Мне уже, видно, никогда не случится побывать в том городе у реки, где мы с моим отцом в Первую мировую самогон варили.
Как сейчас стоит перед глазами маленький ухоженный садик с малиною и десятком каких-то деревьев. Грядочки ровные, клумбочки, синие от васильков и анютиных глазок.
Соседом у нас — дед Иван. Он один раз в столицах был и как раз попал — Толстого хоронили. С тем и приехал.
Передам ли вам сквозь года тот мед и тот яблоневый цвет первой трети двадцатого века? А товарищество наше — я да батька мой, да дед Иван?
Петух у нас один остался со всего нашего курятника, а у деда Ивана, наоборот, куры одни остались, чтоб им пусто было. Так, верите, когда мы того петуха поутру из залы нашей выпускали, он так красиво шел сквозь окна, стены, заборы и засовы, что казалось нам: не петух идет, а счастье наше от нас уходит.
Не буду врать, были в городке и девки.

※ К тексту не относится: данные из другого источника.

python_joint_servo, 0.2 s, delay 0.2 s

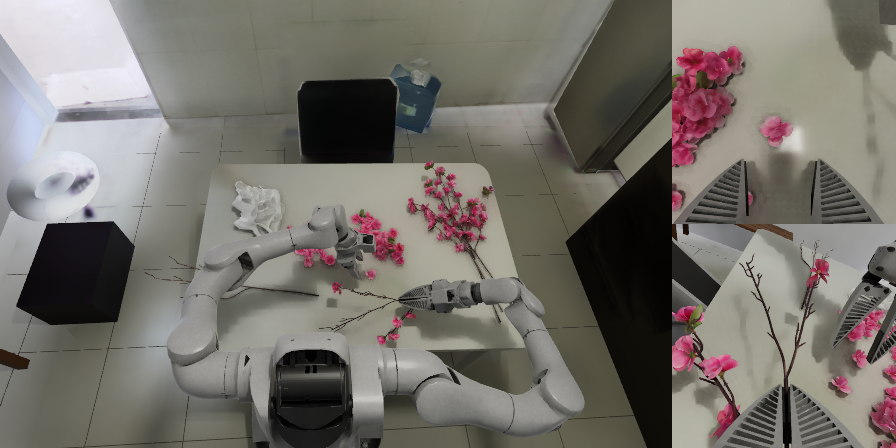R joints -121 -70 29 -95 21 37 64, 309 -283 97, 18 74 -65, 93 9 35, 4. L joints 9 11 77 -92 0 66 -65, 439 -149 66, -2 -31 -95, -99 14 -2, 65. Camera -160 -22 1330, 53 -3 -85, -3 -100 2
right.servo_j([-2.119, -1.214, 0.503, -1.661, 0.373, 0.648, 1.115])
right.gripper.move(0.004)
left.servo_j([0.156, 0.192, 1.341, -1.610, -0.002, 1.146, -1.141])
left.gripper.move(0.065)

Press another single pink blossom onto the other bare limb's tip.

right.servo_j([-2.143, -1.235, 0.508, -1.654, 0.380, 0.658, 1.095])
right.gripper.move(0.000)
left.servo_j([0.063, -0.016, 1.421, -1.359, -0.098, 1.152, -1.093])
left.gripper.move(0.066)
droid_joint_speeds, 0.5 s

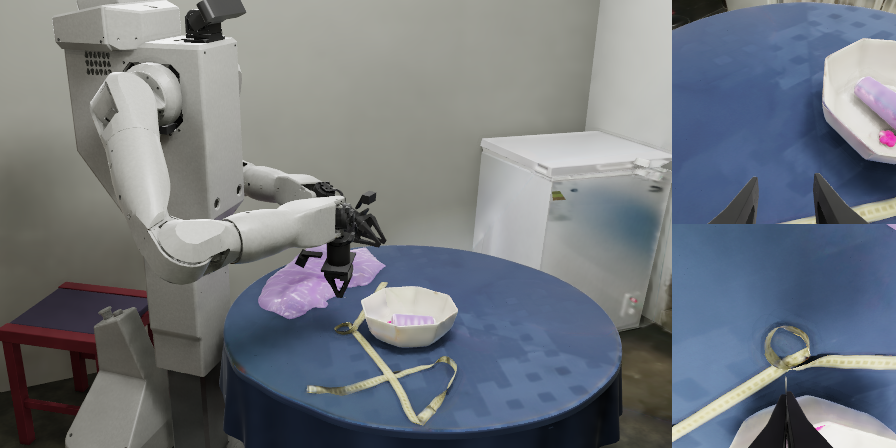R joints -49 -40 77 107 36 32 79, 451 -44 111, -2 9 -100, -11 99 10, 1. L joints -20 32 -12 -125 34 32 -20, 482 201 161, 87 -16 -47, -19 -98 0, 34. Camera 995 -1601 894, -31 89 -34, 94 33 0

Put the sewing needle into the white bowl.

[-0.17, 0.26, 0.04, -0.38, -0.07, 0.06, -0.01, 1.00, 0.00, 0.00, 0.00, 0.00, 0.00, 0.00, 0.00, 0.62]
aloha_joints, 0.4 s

Но об этом и без меня каждый превзошел предостаточно, поэтому я о другом.
Вот возьмем душу человеческую. Она от чего болит? Все болит и болит, окаянная. Ни ей, ни себе от боли этой ладу дать невозможно. Мне скажут — совесть. Положим, что и совесть, не без этого. Ну так совесть, я так полагаю, сама не болит. Это от нее же, каракатицы, вся спина по ночам, как от нагайки, кровоточит, а ей то что?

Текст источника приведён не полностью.